一つの屋敷で起きる三つの時代にまたがる愛と憎しみの物語。最後まで読み終えた時、貴方ばどこまでも暗く深い悪意の存在に震撼する!(カバー折り返しより)
蓬色の漆喰、白い化粧瓦の屋敷。人形師の主人フレデリックと、部屋から出ない奥方のミリアム。唯一のメイドであるシャーロットは、奥方は人形でないかと疑う。
そして別の時代。日光を嫌う妹のために、蓬色の漆喰と白い化粧瓦の屋敷に家族で引っ越してきたルシアラは、以前の住人のものと思しき手記を手にする。

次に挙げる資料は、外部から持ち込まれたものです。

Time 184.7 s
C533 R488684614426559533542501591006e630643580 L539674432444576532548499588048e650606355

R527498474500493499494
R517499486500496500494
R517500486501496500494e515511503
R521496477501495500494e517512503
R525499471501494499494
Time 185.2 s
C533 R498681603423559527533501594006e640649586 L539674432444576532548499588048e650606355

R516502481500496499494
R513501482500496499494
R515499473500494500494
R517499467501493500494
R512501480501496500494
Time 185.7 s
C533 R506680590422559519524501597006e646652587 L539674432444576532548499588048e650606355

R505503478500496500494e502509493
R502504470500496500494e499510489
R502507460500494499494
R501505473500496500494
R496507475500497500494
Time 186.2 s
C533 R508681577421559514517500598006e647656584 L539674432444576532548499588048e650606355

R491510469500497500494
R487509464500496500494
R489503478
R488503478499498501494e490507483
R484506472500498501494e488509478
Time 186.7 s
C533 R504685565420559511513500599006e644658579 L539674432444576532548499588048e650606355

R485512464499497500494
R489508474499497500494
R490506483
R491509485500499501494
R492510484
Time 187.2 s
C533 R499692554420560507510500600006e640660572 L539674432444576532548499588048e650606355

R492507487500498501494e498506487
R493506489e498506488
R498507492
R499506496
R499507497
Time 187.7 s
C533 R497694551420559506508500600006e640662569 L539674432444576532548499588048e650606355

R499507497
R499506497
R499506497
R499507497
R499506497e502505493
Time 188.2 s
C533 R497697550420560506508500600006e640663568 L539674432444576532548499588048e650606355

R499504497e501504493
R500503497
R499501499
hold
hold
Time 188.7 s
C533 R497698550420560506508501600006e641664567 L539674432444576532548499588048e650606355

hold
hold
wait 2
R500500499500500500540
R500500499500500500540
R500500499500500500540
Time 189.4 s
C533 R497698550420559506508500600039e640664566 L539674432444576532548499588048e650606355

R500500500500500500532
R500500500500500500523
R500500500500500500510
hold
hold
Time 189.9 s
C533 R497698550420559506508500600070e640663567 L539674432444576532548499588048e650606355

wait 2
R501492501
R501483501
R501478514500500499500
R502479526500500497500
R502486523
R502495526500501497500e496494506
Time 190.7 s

読み進めていく中で、だいぶと思い込みが強い言い回しが使われているので、かなりミスリードを誘われているなあとは思ったんですが、ラストが近付くといろんなブロックがすごい速さで組み替えられていって、ああそういうことなのか! という結末になるミステリーでした。読み終えてなお、何もかもが報われなくていやあな感じが残る……。救いになるような人が誰もいないせいだったのかな。
この作品は、フィクションです。
僕の夢は小説家だ。そのための努力もしてるし、誰よりもその思いは強い。お話をつくることを覚えた子供の頃のあの日から、僕には小説しかなかった。けれど僕は天才じゃなかった。小説家になりたくて、でも夢が迷子になりそうで。苦悩する僕のもとにやってきたのは、全裸のバカだった。大学の新歓コンパ。そこにバカが全裸でやってきた。そしてこれが僕の夢を叶えるきっかけになった。こんなこと、誰が想像できた? 現実は、僕の夢である『小説家』が描く物語よりも奇妙だった。(裏表紙より)
小説家になりたいと思っている『僕』。新歓コンパに乱入してきた全裸の『バカ』と関わるようになって、大学生活を放り出して執筆し始める。同級生の売れっ子作家、辛辣な甲斐抄子に近付き、やがて……という話から、いつの間にか創作なのか現実なのか分からない挿話が挟まって、あとがきを読んで悔しくなりました。第一章読み返したくなったわ!
全裸=自分の作品、さらけ出したもの。バカ=小説にとりつかれた者なんですね。バカはバカでも、愛すべきバカだなあなんて最後に思ってしまったのは、私自身もやっぱりバカだからなんでしょうかね。